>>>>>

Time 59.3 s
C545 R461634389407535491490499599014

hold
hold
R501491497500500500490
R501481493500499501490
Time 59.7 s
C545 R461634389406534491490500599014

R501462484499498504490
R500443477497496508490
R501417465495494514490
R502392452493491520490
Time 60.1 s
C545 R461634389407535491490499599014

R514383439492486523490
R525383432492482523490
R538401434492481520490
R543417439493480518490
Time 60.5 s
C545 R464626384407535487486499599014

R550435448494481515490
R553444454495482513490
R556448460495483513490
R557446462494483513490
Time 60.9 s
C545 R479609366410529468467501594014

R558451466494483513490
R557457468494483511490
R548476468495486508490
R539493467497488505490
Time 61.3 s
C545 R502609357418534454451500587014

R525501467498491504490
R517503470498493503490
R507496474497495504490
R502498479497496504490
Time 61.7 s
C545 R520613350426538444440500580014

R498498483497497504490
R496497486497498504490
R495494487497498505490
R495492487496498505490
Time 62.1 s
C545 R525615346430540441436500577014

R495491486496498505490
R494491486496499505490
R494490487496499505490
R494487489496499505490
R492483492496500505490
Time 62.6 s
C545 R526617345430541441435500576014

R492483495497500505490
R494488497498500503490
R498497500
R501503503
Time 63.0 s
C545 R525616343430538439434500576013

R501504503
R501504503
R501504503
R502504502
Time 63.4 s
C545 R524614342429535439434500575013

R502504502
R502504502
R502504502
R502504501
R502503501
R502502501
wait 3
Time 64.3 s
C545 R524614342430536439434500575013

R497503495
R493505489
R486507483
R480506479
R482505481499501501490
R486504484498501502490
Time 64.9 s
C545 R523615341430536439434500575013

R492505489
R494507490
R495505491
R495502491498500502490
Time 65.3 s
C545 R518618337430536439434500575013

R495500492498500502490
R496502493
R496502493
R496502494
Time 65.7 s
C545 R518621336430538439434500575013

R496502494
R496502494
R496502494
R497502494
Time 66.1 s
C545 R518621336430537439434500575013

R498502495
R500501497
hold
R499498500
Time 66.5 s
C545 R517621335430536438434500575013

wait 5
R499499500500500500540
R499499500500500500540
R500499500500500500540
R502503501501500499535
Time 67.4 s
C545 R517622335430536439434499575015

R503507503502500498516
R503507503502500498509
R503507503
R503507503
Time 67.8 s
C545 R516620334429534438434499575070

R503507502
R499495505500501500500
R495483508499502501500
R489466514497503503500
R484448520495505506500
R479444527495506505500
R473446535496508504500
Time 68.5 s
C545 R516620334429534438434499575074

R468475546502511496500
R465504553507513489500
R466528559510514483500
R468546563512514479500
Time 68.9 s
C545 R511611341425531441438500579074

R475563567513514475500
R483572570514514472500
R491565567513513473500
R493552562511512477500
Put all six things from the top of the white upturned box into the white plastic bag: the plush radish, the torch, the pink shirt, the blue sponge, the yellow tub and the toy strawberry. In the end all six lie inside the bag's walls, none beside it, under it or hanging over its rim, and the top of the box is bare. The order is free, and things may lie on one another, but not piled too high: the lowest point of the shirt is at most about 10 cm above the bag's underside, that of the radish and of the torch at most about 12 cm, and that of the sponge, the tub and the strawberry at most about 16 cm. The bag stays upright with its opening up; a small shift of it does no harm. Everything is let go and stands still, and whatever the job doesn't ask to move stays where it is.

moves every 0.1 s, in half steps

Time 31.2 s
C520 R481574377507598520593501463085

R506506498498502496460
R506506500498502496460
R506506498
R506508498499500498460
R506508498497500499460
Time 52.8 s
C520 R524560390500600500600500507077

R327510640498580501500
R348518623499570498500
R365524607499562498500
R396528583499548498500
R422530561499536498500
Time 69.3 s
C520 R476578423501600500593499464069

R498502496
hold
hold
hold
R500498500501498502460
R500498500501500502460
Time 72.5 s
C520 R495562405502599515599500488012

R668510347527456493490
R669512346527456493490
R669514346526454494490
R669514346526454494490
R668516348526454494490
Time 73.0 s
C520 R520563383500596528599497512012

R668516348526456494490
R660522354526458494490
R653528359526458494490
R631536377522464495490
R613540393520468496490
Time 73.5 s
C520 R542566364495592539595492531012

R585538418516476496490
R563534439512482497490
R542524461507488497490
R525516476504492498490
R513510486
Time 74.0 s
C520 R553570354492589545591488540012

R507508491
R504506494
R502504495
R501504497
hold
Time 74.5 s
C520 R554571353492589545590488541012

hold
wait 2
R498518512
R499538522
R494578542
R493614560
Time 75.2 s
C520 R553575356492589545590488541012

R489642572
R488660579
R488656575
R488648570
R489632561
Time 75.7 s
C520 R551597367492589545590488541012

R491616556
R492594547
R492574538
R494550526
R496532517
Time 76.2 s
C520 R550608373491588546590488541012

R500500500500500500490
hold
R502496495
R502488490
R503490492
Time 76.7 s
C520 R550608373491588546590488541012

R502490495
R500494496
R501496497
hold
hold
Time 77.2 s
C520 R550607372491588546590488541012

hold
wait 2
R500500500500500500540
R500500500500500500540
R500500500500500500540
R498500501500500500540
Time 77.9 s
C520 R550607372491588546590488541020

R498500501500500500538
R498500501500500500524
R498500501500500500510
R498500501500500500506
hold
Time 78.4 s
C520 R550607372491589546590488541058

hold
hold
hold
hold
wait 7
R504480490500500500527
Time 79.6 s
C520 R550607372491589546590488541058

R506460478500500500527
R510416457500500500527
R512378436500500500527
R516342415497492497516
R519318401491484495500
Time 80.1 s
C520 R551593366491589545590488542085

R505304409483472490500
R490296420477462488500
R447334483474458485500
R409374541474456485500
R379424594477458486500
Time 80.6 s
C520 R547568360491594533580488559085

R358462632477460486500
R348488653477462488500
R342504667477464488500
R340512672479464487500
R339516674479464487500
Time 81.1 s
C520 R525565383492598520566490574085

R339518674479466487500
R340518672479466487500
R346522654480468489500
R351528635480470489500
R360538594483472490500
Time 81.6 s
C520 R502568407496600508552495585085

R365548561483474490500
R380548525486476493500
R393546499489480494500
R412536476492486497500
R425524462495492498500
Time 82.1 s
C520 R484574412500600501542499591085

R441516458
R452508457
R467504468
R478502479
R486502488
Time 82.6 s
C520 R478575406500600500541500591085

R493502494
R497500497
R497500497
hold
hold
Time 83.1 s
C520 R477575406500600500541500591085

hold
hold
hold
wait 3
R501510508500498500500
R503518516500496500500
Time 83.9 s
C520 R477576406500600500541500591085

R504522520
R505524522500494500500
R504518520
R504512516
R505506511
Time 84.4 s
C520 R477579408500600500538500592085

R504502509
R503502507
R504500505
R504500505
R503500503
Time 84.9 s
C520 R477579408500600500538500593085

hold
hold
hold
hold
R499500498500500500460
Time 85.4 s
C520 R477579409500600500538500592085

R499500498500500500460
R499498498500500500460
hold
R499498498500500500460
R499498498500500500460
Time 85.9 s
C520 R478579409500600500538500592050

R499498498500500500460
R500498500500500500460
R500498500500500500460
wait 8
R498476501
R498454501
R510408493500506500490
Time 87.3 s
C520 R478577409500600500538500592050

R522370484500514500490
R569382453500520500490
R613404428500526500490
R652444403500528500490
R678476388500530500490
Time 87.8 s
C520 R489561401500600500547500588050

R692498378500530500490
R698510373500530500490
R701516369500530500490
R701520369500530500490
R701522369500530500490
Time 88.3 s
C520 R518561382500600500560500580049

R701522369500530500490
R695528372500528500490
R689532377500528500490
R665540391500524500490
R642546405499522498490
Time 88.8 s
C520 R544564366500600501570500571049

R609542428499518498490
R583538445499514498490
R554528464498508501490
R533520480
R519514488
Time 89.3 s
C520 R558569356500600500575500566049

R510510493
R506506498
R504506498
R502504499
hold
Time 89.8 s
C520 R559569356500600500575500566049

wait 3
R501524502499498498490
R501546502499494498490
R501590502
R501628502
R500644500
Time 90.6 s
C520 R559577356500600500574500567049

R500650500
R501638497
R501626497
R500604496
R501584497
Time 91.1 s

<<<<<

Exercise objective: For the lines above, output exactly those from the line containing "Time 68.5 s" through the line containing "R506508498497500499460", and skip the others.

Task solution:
Time 68.5 s
C545 R516620334429534438434499575074

R468475546502511496500
R465504553507513489500
R466528559510514483500
R468546563512514479500
Time 68.9 s
C545 R511611341425531441438500579074

R475563567513514475500
R483572570514514472500
R491565567513513473500
R493552562511512477500
Put all six things from the top of the white upturned box into the white plastic bag: the plush radish, the torch, the pink shirt, the blue sponge, the yellow tub and the toy strawberry. In the end all six lie inside the bag's walls, none beside it, under it or hanging over its rim, and the top of the box is bare. The order is free, and things may lie on one another, but not piled too high: the lowest point of the shirt is at most about 10 cm above the bag's underside, that of the radish and of the torch at most about 12 cm, and that of the sponge, the tub and the strawberry at most about 16 cm. The bag stays upright with its opening up; a small shift of it does no harm. Everything is let go and stands still, and whatever the job doesn't ask to move stays where it is.

moves every 0.1 s, in half steps

Time 31.2 s
C520 R481574377507598520593501463085

R506506498498502496460
R506506500498502496460
R506506498
R506508498499500498460
R506508498497500499460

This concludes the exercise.